学長メッセージ
近畿大学は「実学教育」と「人格の陶冶」を建学の精神とし、「人に愛され、信頼され、尊敬される」人づくりを教育の目的として、1925年創立の大阪専門学校と、1943年創立の大阪理工科大学を母体として、1949年に設立されました。本学は創設者・世耕弘一の「学びたい者に学ばせたい」という信念をもとに、医学から芸術まで学ぶことのできる総合大学として発展してまいりました。2016年に国際学部、2022年に情報学部、2026年には看護学部を開設するなど、社会の変化にも対応して参りました。そして2025年に創立100周年を迎え、次の100年に向けた新たな挑戦を本格的にスタートさせています。
本学の教育は、チャレンジ精神、創造性、社会性、生涯にわたる自律的学修心の育成を通じて「人格の陶冶」に努め、社会を支える高い志をもった人材を送り出すことを使命としています。それと同時に、「実学教育」をもとにした質の高い研究を実践して、その成果を社会に還元することを目指しています。

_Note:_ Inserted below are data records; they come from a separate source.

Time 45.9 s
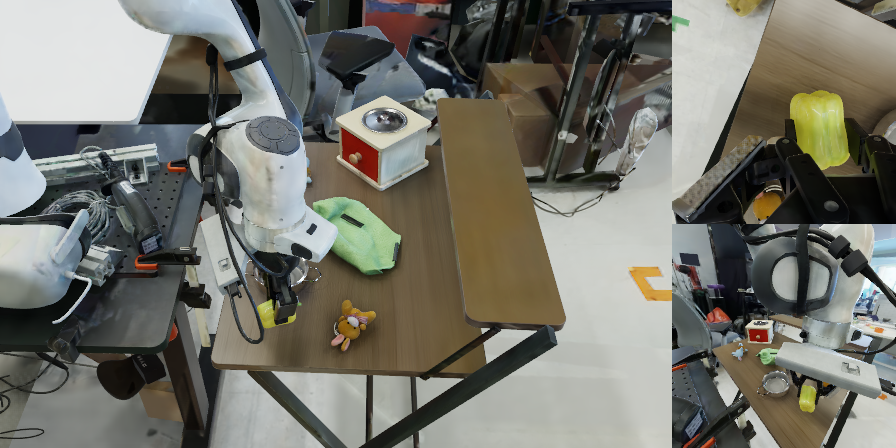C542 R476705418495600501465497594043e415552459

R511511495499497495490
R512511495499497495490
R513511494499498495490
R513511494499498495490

新型コロナウイルスの蔓延以降、大学教育は大きく変貌しました。本学では、2021年には東大阪キャンパス内に音響・動画処理の設備を揃えたスタジオ「KICS」を開設し、高品質のオンデマンド授業教材の制作を可能としました。また、社会人の学び直しやリスキリング需要の高まりを受け、日本初となる通信制の建築学部を開設しました。時間や場所に制約のある方々にも専門的な建築教育の機会を提供し、多様なバックグラウンドをもつ学生が集う新たな学びの場を実現しています。今後も最新のICT技術を積極的に取り入れ、これまでにない次世代の学びの形を提供してまいります。

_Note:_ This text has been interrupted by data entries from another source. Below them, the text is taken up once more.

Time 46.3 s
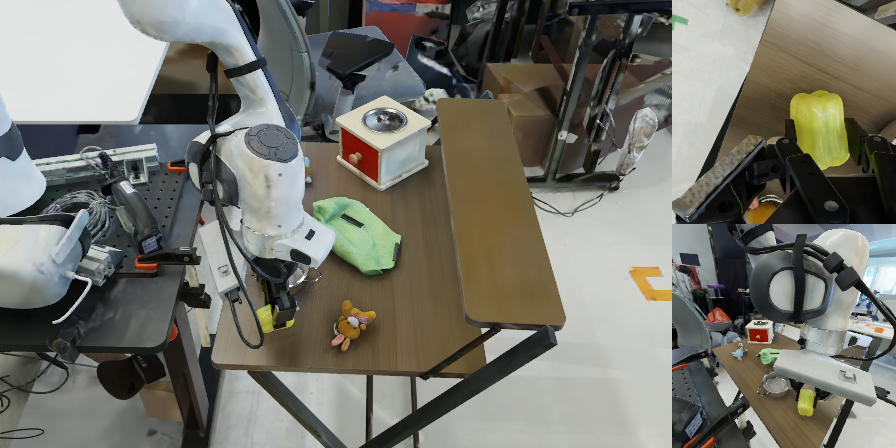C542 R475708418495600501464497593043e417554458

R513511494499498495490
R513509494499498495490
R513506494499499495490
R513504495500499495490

本学では実学教育における人材育成の1つとして、近畿大学発ベンチャー起業支援プログラム「KINCUBA」を始動させました。さらに、このプログラムを推進する拠点として、2022年10月に東大阪キャンパスに、インキュベーション施設「KINCUBA Basecamp」を開設しました。本施設は、起業マインドを有する学生や教員が自由に交流・ディスカッションできる場であり、起業マインドの醸成から法人設立までのステージに応じた起業支援を行っています。また、2023年には、起業を目指す方、すでに起業している方を対象として、既存の学問領域を超えたアントレプレナーシップ(起業家精神)教育を行う「実学社会起業イノベーション学位プログラム」を大学院に設置しました。
本学は、次の100年も私立大学として「建学の精神」と「教育の目的」に基づいた独自性の高い教育・研究活動を発展させてまいります。そのために、「常に革新的である」、「社会の役に立つ」、「期待され応援される」を行動指針とし、その先のあるべき姿として「学校法人近畿大学長期ビジョン2030 "時代の変化に対応し、選ばれる教育機関であり続ける"」の実現に向けて歩みを進めています。18歳人口の減少に伴い、大学をはじめとする教育機関を取り巻く環境は厳しさを増しています。本学は常に未来を志向し、社会に必要とされる総合大学であり続けるため、教職員一同、一丸となって邁進する所存です。